Supercharged DataFrames: Why Polars Might Replace Pandas
Written on
Introduction to Polars
Polars has emerged as a powerful alternative to pandas, particularly when handling large datasets. This library, crafted in Rust and built on the Arrow framework, offers impressive speed and efficiency. Despite its Rust origins, users can easily access it through a Python package, making it a seamless transition for those already familiar with pandas.
Before diving deeper, let’s explore the compelling reasons to consider Polars.
Advantages of Choosing Polars
Polars harnesses the full potential of your CPU by utilizing all available cores, optimizes queries to minimize unnecessary memory usage, and can manage datasets that exceed your system's RAM. Additionally, it enforces a strict schema, requiring data types to be established prior to query execution.

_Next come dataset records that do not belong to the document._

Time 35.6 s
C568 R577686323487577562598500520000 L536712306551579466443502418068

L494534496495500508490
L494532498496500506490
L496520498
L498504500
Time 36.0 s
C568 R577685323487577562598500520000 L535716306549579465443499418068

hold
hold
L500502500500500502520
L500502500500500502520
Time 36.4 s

To illustrate its capabilities, let’s take a look at some performance comparisons.
Performance Metrics
Polars achieves superior performance through its lazy and semi-lazy execution. This allows for query optimization across entire queries, thus enhancing performance and reducing memory strain. However, for users who prefer traditional methods, Polars also supports eager execution similar to pandas.
Getting Started with Polars
Installation Process
To install Polars, simply run the following command:
# pip
pip install polars
# conda
conda install polars
Ensure that your Python version is 3.7 or higher.
Reading Data with Polars
Similar to pandas, Polars can read CSV files. Let’s import Polars and read a sample CSV file:
import polars as pl
df = pl.read_csv("StudentsPerformance.csv")

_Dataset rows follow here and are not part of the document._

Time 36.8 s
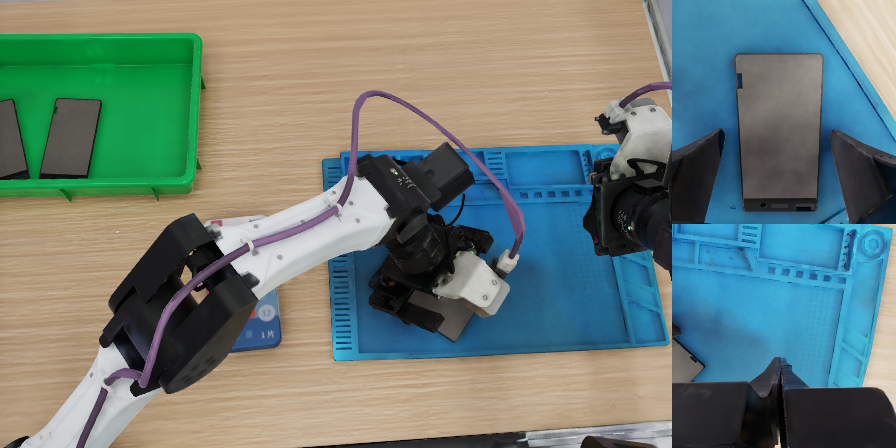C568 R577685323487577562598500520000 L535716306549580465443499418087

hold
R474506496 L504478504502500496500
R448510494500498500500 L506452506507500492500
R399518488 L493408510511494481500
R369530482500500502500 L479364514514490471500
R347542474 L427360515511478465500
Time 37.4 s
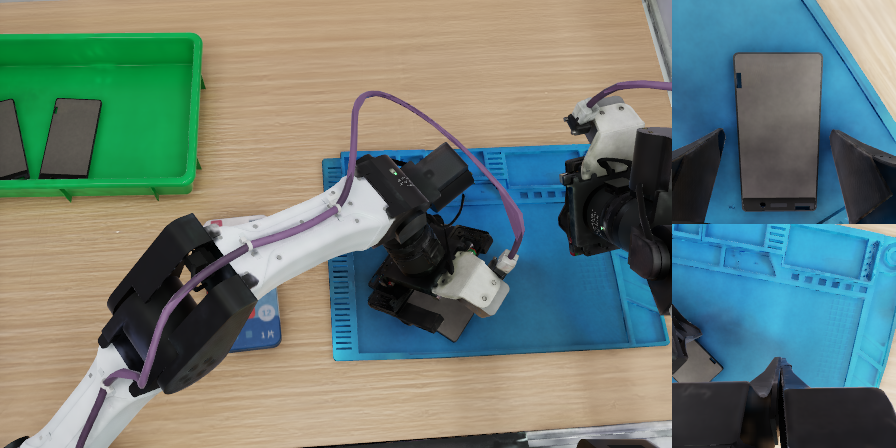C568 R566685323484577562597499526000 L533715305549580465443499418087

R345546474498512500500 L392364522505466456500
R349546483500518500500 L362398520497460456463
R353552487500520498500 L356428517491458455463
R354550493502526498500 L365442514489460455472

Upon loading, you might notice that the dataframe does not include an index, as Polars opts for a more predictable and straightforward approach. This eliminates the need for methods like .loc or .iloc that are common in pandas.
Exploring DataFrame Structure
You can easily access column names with:
>>> df.columns
['id', 'gender', 'race/ethnicity', 'parental level of education', 'lunch', 'test preparation course', 'math score', 'reading score', 'writing score']
Now, let’s delve into how to manipulate data within Polars.
Selecting Columns
To select the "gender" column, use:
# Select 1 column
df.select(pl.col('gender'))
For multiple columns, simply include them in a list:
# Select 2+ columns
df.select(pl.col(['gender', 'math score']))
Or, to select all columns:
# Select all columns
df.select(pl.col('*'))
Creating New Columns
If you want to create a new column that sums 'math score' and 'reading score', you can do it as follows:
# polars: create "sum" column
df.with_columns(
(pl.col('math score') + pl.col('reading score')).alias("sum")
)
To calculate an average score:
# polars: create "average" column
df.with_columns(
pl.col(['math score', 'reading score', 'writing score']).mean().alias('average')
)
Filtering Data
To filter for females, use:
# polars: simple filtering
df.filter(pl.col('gender')=='female')
For more complex conditions, such as filtering females from "group B":
# Multiple filtering
df.filter(
(pl.col('gender')=='female') &
(pl.col('race/ethnicity')=='group B')
)
Grouping and Joining Data
Grouping works similarly to pandas:
# Group by
df.groupby("race/ethnicity").count()
For joining dataframes, you will need a second CSV file named "LanguageScore.csv":
df2 = pl.read_csv("LanguageScore.csv")
# Join dataframes
df.join(df2, on='id')
You can specify the type of join using the how parameter:
# Inner, left and outer join
df.join(df2, on='id', how='inner')
df.join(df2, on='id', how='left')
df.join(df2, on='id', how='outer')
Concatenating DataFrames
To concatenate dataframes, you can use .concat and specify the orientation:
# Concatenate dataframes
pl.concat([df, df2], how="horizontal")
However, if both dataframes share a column, drop one before concatenation:
# drop column "id" in df2
df2 = df2.drop("id")
# Concatenate dataframes
pl.concat([df, df2], how="horizontal")
In this case, if the dataframes differ in size, you may see null values in the resulting dataframe.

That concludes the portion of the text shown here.